Goal: I'm trying to shorten how I call a function of the same namespace in a function by using "this" instead of the namespace string. But apparently "this" wouldn't work for a function, it only works for a variable. I wish to know if it's due to my misusage, or to call function with a namespace string is the only way.

Another beginner's question: I'm calling a functio开发者_Python百科n of the same namespace as the caller's. I googled and someone said by calling: this.myfunction would work, but it doesn't. Any ideas? thanks.

I'm calling: singleEntry.editContent.accept(tinyMCE.get('editContentTa').getContent());

from: index.fragment.singleEntry.editContent.load

I've tried to do it as: this.accept, but firebug says this.accept is not a function...

  index.fragment.singleEntry.editContent.load = (function(singleEntry) {
return function() {
    // prepare edit dialog
    $("#editContentDiv").dialog({
        autoOpen : false,
        height : 500,
        width : 600,
        modal : true,
        buttons : {
            "OK" : function() {
                singleEntry.editContent.accept(tinyMCE.get('editContentTa').getContent());
                $(this).dialog("close");
            },
            "CANCEL" : function() {
                $(this).dialog("close");
            }
        },
        open : function() {
            // set value to the edit area
            tinyMCE.get("editContentTa").setContent($("#veContent").html());
        }
    });


I'm not quite following your ultimate goal, so some theory in hopes it helps you get there:

When you call a function via an object's property (so, via dotted notation, or [] notation), this within the function call will be the object reference.
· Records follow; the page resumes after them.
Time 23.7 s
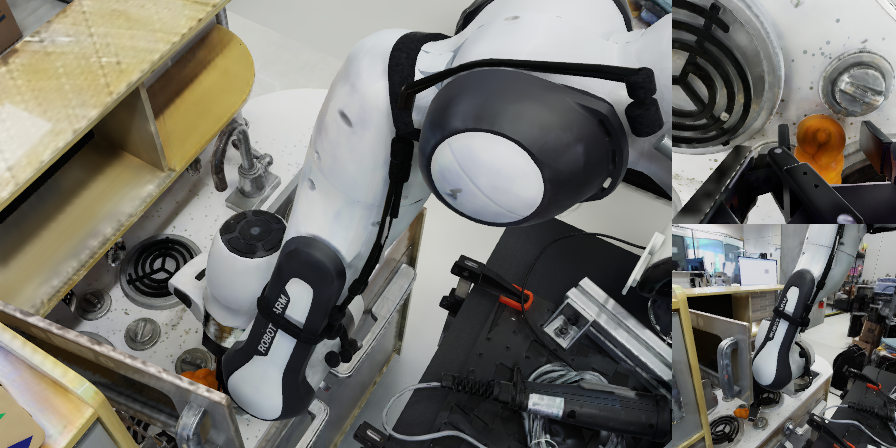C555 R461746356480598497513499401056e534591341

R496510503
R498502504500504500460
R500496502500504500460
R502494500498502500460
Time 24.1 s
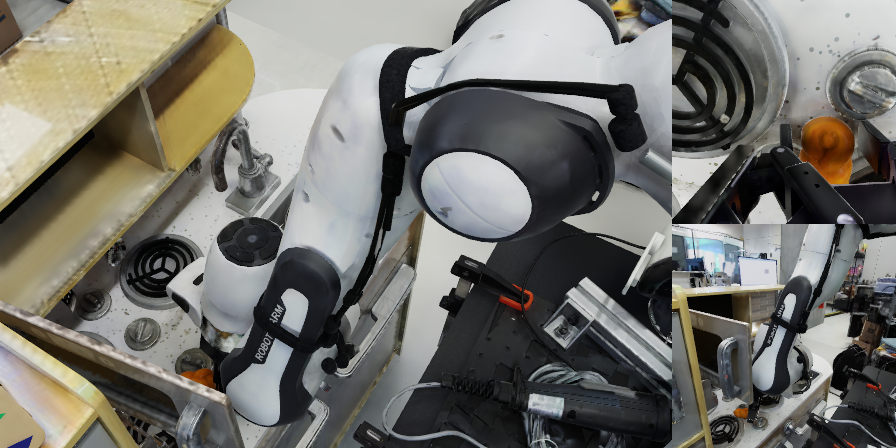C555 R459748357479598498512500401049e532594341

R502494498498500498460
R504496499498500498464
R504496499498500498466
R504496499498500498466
So when you call

singleEntry.editContent.accept(tinyMCE.get('editContentTa').getContent());

...within that call, this will refer to singleEntry.editContent.
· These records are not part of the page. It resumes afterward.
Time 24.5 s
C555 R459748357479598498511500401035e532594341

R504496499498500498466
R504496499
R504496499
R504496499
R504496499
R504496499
If you want this to refer to something else, you can use call:

singleEntry.editContent.accept.call(thisObj, tinyMCE.get('editContentTa').getContent());
//                            ^^^^^^^^^^^^^

...where thisObj is whatever object you want the function to see as this during the call. More here: Mythical methods

call is a property of all (real) JavaScript functions, and is provide specifically to make it easy to call the function and set what this should be (what the context is) during the call. There's also apply, which does exactly the same thing but accepts the arguments to pass to the function as an array rather that as discrete arguments. E.g., these two calls are identical:

// Using `call`
singleEntry.editContent.accept.call(thisObj, tinyMCE.get('editContentTa').getContent());

// Using `apply`
singleEntry.editContent.accept.call(thisObj, [tinyMCE.get('editContentTa').getContent()]);
//                        Note the `[]` -----^

All of this is made possible because in JavaScript, this is determined entirely by how a function is called, not where it's defined — I think you know that, based on your question, but worth flagging up anyway.